Jenni Frendswith Takes Haiku to New Heights

Author Jenni Frendswith is the author of several books new to the Kindle format, including novels (the YA thriller Stonecraft and the “chick-lit” comedy Tru Syndra Ella) and the popular YA novella series This Young Jesus. She is also a published poet with Haiku For You, her first published collection. Her future plans include a mainstream adult romance series to premiere in Kindle format, the Circe Lynne Novellas.

Tell us about yourself. What is your name?
My name is Jenni Frendswith, a native of Southern California with English and Welsh background. I’ve been writing for years, but I’ve only recently had the opportunity to put my books out on Kindle, through my new publisher, Blujesto Press.

How did you get started writing poetry?
I never liked poetry much, to tell you the truth, never really understood it. I liked good song lyrics, which I guess are different. I like good prose, which can be poetic, but also, that’s different. And the whole high school poetry class stuff never grabbed me either, or the live-performance slam poetry stuff. I guess it was the haiku that made me fall in love with poetry. Something about the discipline of it, yet the flexibility. It doesn’t sound rhymie-dimie, like a greeting card. It’s got a real grace to it, it’s very restricted as to its form and yet it’s very open-ended in the same way. I like that.
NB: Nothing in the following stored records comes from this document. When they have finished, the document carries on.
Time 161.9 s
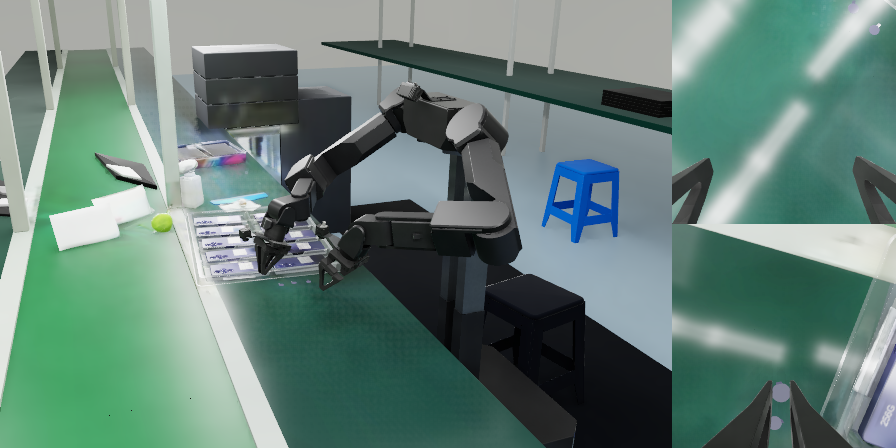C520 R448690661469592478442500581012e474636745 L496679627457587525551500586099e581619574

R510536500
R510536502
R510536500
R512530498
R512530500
Do you have any books published?
Blujesto Press just bought up all my digital rights, and they rolled out my two novels, STONECRAFT, which is a YA thriller and kind of a modernized telling of FRANKENSTEIN, and TRU SYNDRA ELLA which is kind of a modern romantic comedy version of Cinderella. I’ve got a non-fiction book, A PROGRESSIVE CHRISTIAN HANDBOOK, and of course THIS YOUNG JESUS. The third novella in that series, PANTHEON, comes out this month. My poetry book HAIKU FOR YOU, I guess is what we’re here to talk about though.
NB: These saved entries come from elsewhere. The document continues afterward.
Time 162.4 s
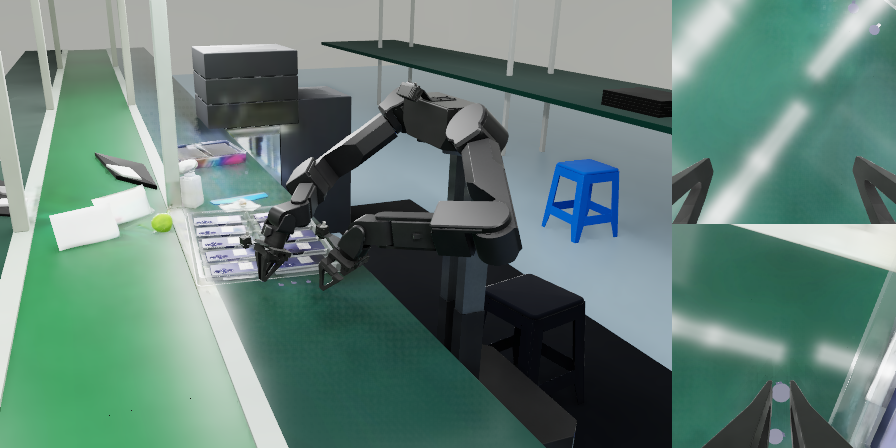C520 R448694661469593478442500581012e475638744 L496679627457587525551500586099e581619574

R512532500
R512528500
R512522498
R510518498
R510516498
Have you been featured in any magazines or journals?
I’ve done a few interviews online, not many though. I’d like to do more!

What is your poetic dream?
Well, I’m a writer, so I have as many dreams as I can handle! Turning those dreams into reality is my job, that’s what writers do. I guess my dream is just to keep doing that.

Who are your favorite poets?
Well, since I don’t really come from the poetic tradition, I don’t have as big a reference to draw from. But I do like Ted Hughes, the husband of Sylvia Plath. And Dylan Thomas. I guess Shakespeare’s written some of the great poetry, if it can be called that. A lot of Cyrano de Bergerac is great poetry, for sure. And of course there are the psalms, written by King David, included in the Old Testament. I’d consider that body of work, 151 poems in all, to be among the great poetic volumes of all time, absolutely. It is also among the most quoted, if not strictly the most quoted of all time, because that 23rd psalm is read at so many funerals and lines from it are inscribed on so many church alters. No poem is more oft-recited than that: “Though I walk through the valley of the shadow of death, I shall fear no evil…” Whatever your spiritual beliefs, you have to admit it: this is amazing writing and no doubt among the most oft-repeated.

Which poet in history do you strive to emulate?
I guess King David — pretty big shoes to fill, but why not aim high?

Do you have a specific style of poetry that you prefer to write?
Haiku only. I love building poems in which each haiku is a stanza of its own. That’s kind of my thing as a poet. Why not? They’re short, just 5,7,5 syllables. Why not stack them up and really make a point? The other formats just don’t connect with me, probably because I’m not principally a poet. I do love writing my little haiku though. They’re such graceful little things…

Do you have a specific style of poetry that you like to read?
For me, reading poetry and writing it are different experiences. I write poetry whenever I can, but I never seem to read it. I do so much reading with my other work, that poetry is, for me, a respite. But writing it is the respite, reading it just never seems to come into the picture for me. I know a lot of people love to read poetry but never write it. So we all have our place in the cosmic scheme of things…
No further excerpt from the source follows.